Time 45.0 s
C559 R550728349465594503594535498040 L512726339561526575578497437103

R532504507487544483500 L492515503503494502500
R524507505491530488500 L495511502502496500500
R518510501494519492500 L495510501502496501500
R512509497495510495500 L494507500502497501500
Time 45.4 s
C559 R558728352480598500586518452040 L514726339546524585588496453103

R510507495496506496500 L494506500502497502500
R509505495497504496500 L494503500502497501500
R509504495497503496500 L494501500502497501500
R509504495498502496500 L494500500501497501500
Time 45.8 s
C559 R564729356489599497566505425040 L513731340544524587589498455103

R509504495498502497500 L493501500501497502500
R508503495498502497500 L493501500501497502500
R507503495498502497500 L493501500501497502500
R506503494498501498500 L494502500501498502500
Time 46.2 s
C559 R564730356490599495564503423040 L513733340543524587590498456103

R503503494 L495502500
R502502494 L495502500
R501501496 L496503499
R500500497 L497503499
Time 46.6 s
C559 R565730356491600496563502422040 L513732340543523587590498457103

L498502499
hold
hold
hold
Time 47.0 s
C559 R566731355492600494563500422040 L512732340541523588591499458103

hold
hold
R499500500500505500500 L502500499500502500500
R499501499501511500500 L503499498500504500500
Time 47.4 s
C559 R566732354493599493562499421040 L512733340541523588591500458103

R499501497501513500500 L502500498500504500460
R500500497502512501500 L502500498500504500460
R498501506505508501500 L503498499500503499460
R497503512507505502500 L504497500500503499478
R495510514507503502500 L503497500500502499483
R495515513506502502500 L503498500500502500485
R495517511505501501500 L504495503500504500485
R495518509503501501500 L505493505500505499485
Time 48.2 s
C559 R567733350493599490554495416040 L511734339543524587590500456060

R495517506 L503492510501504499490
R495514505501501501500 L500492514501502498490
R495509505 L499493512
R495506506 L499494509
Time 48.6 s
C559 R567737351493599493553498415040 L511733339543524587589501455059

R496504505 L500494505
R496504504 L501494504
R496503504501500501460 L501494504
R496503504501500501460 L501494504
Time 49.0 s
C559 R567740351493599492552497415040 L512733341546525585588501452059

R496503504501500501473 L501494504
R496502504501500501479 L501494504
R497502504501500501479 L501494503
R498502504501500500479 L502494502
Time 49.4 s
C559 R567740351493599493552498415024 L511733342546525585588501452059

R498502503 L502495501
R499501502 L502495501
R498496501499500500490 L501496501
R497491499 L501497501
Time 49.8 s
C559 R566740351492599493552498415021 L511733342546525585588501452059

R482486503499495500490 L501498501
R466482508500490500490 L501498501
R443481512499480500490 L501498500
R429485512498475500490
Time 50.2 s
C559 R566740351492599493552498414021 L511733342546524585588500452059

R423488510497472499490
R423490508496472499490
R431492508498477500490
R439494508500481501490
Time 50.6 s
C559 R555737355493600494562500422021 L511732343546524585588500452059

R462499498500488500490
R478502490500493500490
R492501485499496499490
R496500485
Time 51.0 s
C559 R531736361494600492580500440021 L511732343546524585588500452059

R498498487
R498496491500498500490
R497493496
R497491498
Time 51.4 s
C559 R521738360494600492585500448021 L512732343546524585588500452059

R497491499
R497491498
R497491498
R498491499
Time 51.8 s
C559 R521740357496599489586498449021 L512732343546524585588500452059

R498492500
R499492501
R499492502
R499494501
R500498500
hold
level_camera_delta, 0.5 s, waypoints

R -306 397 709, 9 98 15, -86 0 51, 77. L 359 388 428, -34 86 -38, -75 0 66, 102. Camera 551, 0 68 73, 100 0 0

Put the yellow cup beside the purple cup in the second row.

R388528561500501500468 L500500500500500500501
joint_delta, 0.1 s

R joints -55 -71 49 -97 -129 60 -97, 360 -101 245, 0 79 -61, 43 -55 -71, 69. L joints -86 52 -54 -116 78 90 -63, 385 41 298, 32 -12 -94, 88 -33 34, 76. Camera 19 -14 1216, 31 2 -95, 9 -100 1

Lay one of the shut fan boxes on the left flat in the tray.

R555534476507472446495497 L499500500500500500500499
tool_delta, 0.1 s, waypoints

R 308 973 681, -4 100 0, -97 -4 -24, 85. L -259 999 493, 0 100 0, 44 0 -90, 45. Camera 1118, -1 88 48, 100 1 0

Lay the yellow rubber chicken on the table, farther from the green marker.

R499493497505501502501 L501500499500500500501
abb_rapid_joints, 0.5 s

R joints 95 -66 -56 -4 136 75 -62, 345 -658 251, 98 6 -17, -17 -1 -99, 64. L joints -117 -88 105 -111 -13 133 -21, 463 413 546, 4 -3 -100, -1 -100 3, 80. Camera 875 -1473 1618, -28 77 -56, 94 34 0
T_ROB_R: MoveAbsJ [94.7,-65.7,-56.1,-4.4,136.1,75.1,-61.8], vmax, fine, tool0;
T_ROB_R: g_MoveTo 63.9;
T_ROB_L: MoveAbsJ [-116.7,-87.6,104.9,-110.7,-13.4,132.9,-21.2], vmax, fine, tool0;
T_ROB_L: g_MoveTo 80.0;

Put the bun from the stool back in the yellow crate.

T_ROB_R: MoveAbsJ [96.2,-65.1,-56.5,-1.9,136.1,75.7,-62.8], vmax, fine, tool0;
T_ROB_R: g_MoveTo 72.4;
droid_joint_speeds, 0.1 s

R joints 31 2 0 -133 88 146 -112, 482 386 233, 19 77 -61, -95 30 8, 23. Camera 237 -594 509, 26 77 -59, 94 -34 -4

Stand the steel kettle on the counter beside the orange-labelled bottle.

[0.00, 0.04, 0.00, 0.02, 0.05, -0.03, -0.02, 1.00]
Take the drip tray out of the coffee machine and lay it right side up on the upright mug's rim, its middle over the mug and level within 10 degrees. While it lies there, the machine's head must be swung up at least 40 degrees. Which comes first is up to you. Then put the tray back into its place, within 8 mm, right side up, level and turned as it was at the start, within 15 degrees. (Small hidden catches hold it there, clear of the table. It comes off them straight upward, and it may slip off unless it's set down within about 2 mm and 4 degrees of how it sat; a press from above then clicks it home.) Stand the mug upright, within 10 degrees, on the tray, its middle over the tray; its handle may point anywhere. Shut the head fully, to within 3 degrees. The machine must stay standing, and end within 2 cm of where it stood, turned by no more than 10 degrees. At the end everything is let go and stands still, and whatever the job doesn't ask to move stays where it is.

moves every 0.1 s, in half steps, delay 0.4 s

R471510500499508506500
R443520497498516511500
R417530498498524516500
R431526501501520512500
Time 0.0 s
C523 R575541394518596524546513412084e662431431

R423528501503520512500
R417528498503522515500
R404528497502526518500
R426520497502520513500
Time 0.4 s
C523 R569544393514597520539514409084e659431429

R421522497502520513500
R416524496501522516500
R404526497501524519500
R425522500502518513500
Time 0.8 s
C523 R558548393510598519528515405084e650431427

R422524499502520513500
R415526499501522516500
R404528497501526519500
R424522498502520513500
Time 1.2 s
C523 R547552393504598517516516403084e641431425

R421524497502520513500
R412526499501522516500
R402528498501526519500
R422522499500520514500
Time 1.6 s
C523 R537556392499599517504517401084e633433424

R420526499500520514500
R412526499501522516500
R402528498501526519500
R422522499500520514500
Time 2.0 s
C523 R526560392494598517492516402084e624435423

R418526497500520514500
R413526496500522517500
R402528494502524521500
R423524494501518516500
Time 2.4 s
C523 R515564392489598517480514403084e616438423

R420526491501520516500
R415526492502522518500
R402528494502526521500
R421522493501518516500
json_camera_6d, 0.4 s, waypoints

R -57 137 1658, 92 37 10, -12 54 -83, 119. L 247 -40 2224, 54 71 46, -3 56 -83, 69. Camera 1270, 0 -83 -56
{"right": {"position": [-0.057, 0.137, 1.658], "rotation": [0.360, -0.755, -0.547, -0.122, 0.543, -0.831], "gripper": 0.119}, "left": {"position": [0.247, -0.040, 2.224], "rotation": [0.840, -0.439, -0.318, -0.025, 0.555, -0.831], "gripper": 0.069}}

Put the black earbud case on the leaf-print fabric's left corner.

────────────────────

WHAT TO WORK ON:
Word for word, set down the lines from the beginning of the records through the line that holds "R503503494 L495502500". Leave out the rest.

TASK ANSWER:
Time 45.0 s
C559 R550728349465594503594535498040 L512726339561526575578497437103

R532504507487544483500 L492515503503494502500
R524507505491530488500 L495511502502496500500
R518510501494519492500 L495510501502496501500
R512509497495510495500 L494507500502497501500
Time 45.4 s
C559 R558728352480598500586518452040 L514726339546524585588496453103

R510507495496506496500 L494506500502497502500
R509505495497504496500 L494503500502497501500
R509504495497503496500 L494501500502497501500
R509504495498502496500 L494500500501497501500
Time 45.8 s
C559 R564729356489599497566505425040 L513731340544524587589498455103

R509504495498502497500 L493501500501497502500
R508503495498502497500 L493501500501497502500
R507503495498502497500 L493501500501497502500
R506503494498501498500 L494502500501498502500
Time 46.2 s
C559 R564730356490599495564503423040 L513733340543524587590498456103

R503503494 L495502500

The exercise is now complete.